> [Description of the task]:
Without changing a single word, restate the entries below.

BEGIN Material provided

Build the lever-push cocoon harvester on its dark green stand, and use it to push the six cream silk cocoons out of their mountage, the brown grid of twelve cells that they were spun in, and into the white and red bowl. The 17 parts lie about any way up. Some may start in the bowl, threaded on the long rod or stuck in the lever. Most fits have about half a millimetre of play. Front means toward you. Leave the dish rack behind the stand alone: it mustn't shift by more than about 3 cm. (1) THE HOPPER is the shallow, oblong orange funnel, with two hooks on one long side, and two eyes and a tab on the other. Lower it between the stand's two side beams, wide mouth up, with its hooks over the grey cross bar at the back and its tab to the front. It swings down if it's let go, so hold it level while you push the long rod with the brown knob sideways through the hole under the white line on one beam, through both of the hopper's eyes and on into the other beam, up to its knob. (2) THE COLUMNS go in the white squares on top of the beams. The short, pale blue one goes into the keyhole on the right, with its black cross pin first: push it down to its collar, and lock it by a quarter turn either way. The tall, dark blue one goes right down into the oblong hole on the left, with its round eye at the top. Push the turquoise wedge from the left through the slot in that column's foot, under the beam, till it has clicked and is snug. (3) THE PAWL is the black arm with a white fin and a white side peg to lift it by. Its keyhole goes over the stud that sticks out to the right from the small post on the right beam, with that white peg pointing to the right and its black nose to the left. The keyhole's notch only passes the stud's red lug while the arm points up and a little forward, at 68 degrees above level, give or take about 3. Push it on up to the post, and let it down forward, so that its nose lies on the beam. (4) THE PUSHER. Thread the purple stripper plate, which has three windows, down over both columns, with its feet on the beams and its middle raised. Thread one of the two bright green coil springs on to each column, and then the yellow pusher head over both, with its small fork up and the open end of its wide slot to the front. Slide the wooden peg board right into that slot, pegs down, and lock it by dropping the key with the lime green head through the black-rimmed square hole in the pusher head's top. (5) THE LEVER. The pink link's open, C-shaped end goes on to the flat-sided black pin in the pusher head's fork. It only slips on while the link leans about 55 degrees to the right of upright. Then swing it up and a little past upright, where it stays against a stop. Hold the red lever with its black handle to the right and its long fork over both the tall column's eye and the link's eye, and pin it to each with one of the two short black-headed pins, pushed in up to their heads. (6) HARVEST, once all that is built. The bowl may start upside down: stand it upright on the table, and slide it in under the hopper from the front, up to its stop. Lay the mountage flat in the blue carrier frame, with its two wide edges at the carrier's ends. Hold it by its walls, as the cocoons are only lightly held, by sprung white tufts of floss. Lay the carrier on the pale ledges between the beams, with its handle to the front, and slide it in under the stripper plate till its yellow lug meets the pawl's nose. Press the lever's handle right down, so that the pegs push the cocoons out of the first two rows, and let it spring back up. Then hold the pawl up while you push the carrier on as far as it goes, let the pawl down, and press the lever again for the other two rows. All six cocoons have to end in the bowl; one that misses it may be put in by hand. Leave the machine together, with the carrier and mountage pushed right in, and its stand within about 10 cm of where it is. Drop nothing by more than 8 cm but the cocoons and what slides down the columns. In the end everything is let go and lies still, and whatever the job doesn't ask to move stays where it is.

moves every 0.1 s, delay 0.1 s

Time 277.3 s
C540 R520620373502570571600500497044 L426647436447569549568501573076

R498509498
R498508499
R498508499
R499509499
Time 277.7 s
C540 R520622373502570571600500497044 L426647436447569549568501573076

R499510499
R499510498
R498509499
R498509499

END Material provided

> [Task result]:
Build the lever-push cocoon harvester on its dark green stand, and use it to push the six cream silk cocoons out of their mountage, the brown grid of twelve cells that they were spun in, and into the white and red bowl. The 17 parts lie about any way up. Some may start in the bowl, threaded on the long rod or stuck in the lever. Most fits have about half a millimetre of play. Front means toward you. Leave the dish rack behind the stand alone: it mustn't shift by more than about 3 cm. (1) THE HOPPER is the shallow, oblong orange funnel, with two hooks on one long side, and two eyes and a tab on the other. Lower it between the stand's two side beams, wide mouth up, with its hooks over the grey cross bar at the back and its tab to the front. It swings down if it's let go, so hold it level while you push the long rod with the brown knob sideways through the hole under the white line on one beam, through both of the hopper's eyes and on into the other beam, up to its knob. (2) THE COLUMNS go in the white squares on top of the beams. The short, pale blue one goes into the keyhole on the right, with its black cross pin first: push it down to its collar, and lock it by a quarter turn either way. The tall, dark blue one goes right down into the oblong hole on the left, with its round eye at the top. Push the turquoise wedge from the left through the slot in that column's foot, under the beam, till it has clicked and is snug. (3) THE PAWL is the black arm with a white fin and a white side peg to lift it by. Its keyhole goes over the stud that sticks out to the right from the small post on the right beam, with that white peg pointing to the right and its black nose to the left. The keyhole's notch only passes the stud's red lug while the arm points up and a little forward, at 68 degrees above level, give or take about 3. Push it on up to the post, and let it down forward, so that its nose lies on the beam. (4) THE PUSHER. Thread the purple stripper plate, which has three windows, down over both columns, with its feet on the beams and its middle raised. Thread one of the two bright green coil springs on to each column, and then the yellow pusher head over both, with its small fork up and the open end of its wide slot to the front. Slide the wooden peg board right into that slot, pegs down, and lock it by dropping the key with the lime green head through the black-rimmed square hole in the pusher head's top. (5) THE LEVER. The pink link's open, C-shaped end goes on to the flat-sided black pin in the pusher head's fork. It only slips on while the link leans about 55 degrees to the right of upright. Then swing it up and a little past upright, where it stays against a stop. Hold the red lever with its black handle to the right and its long fork over both the tall column's eye and the link's eye, and pin it to each with one of the two short black-headed pins, pushed in up to their heads. (6) HARVEST, once all that is built. The bowl may start upside down: stand it upright on the table, and slide it in under the hopper from the front, up to its stop. Lay the mountage flat in the blue carrier frame, with its two wide edges at the carrier's ends. Hold it by its walls, as the cocoons are only lightly held, by sprung white tufts of floss. Lay the carrier on the pale ledges between the beams, with its handle to the front, and slide it in under the stripper plate till its yellow lug meets the pawl's nose. Press the lever's handle right down, so that the pegs push the cocoons out of the first two rows, and let it spring back up. Then hold the pawl up while you push the carrier on as far as it goes, let the pawl down, and press the lever again for the other two rows. All six cocoons have to end in the bowl; one that misses it may be put in by hand. Leave the machine together, with the carrier and mountage pushed right in, and its stand within about 10 cm of where it is. Drop nothing by more than 8 cm but the cocoons and what slides down the columns. In the end everything is let go and lies still, and whatever the job doesn't ask to move stays where it is.

moves every 0.1 s, delay 0.1 s

Time 277.3 s
C540 R520620373502570571600500497044 L426647436447569549568501573076

R498509498
R498508499
R498508499
R499509499
Time 277.7 s
C540 R520622373502570571600500497044 L426647436447569549568501573076

R499510499
R499510498
R498509499
R498509499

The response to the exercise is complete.